4. _compute() and _inverse(): Creating Computed and Inverse Fields
- Purpose:
- _compute(): Calculated field values based on other fields. These values are not stored in the database unless specified.
- _inverse(): Allows computed fields to be updated and written back to the database.
Syntax:
field_name = fields.Float(compute='_compute_field', inverse='_inverse_field')
@api.depend(‘other_field’)
def _compute_field(self):
for record in self:
record.field_name = record.other_field * 1.2 # Example computation
def _inverse_field(self):
for record in self:
record.other_field = record.field_name / 1.2
- Example:
- Automatically calculate a discount based on the product price and inverse it for bidirectional updates.
- Usage: Useful for fields requiring on-the-fly calculations or data derived from other fields.
5. validate(): Data Validation and Constraints
- Purpose: validate() or _check_* methods enforce data integrity by checking field values before saving records.
Syntax:
@api.constrains('field_name')
def _check_field_name(self):
for record in self:
if record.field_name < 0:
raise ValidationError("Field value cannot be negative.")
- Example:
- Validate that an inventory quantity is not negative or a date is within a valid range.
- Usage: Use validate() to ensure that data adheres to business rules and constraints.

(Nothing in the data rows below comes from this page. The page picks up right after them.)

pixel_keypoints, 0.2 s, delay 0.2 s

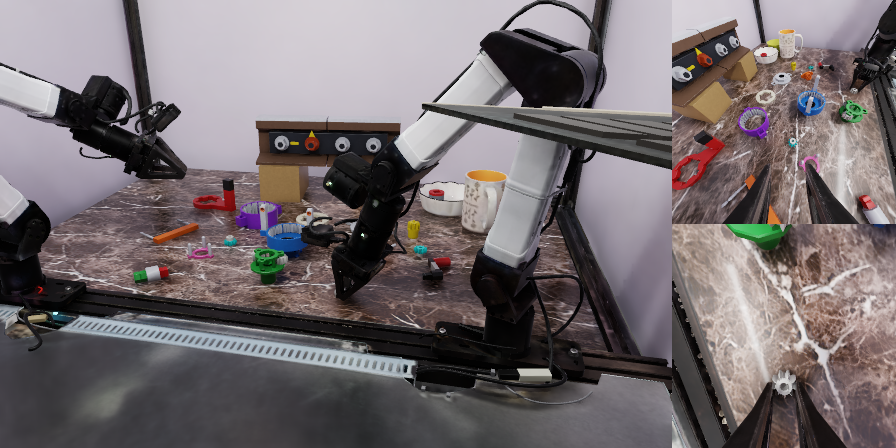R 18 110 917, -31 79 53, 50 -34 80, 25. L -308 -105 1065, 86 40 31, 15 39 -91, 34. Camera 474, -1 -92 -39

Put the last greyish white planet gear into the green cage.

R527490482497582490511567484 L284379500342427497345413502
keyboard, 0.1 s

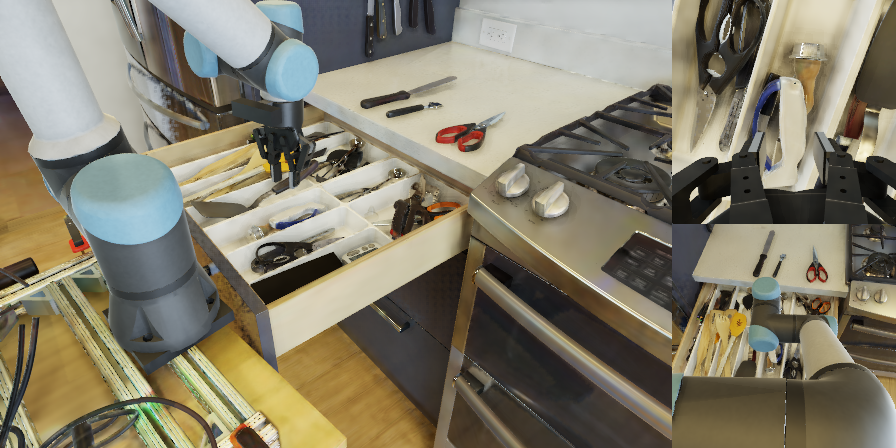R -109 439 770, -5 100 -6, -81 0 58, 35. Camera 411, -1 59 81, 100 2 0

6. copy(): Duplicating Records with Custom Logic
- Purpose: copy() duplicates a record, allowing modifications to certain fields during duplication.
Syntax:
def copy(self, default=None):
default = dict(default or {}, name=f"{self.name} (Copy)")
return super(MyModel, self).copy(default=default)
- Example:
- When duplicating a sales order, automatically append “(Copy)” to the name field to differentiate the duplicate.
- Usage: Use this method field to differentiate the duplicates needing custom adjustments, like adjusting references or default values.
Benefits of Using ORM Methods in Odoo 18
Increased Productivity: By reducing the need to write SQL, developers can focus on business logic.
Code Readability and Maintainability: Python-based database operations improve readability and make it easier to maintain and scale applications.
Database Independence: ORM abstracts the specifics of SQL, allowing Odoo to support multiple database systems.
In conclusion, Odoo’s ORM (Object-Relational Mapping) is a robust framework that simplifies database interactions while providing extensive functionality for managing complex operations, relational data, and business logic.
With its various types of methods—CRUD operations, search and filtering, relationship management, and utility functions—Odoo’s ORM enables developers to build efficient, scalable applications with minimal code and maximum functionality.
The ORM methods, from basic CRUD actions to specialized using and relationship management, offer flexibility and precision, catering to a wide range of business needs.
Whether it’s creating custom workflows, managing linked records, performing complex searches, or validating data, these methods ensure data integrity and provide a seamless user experience.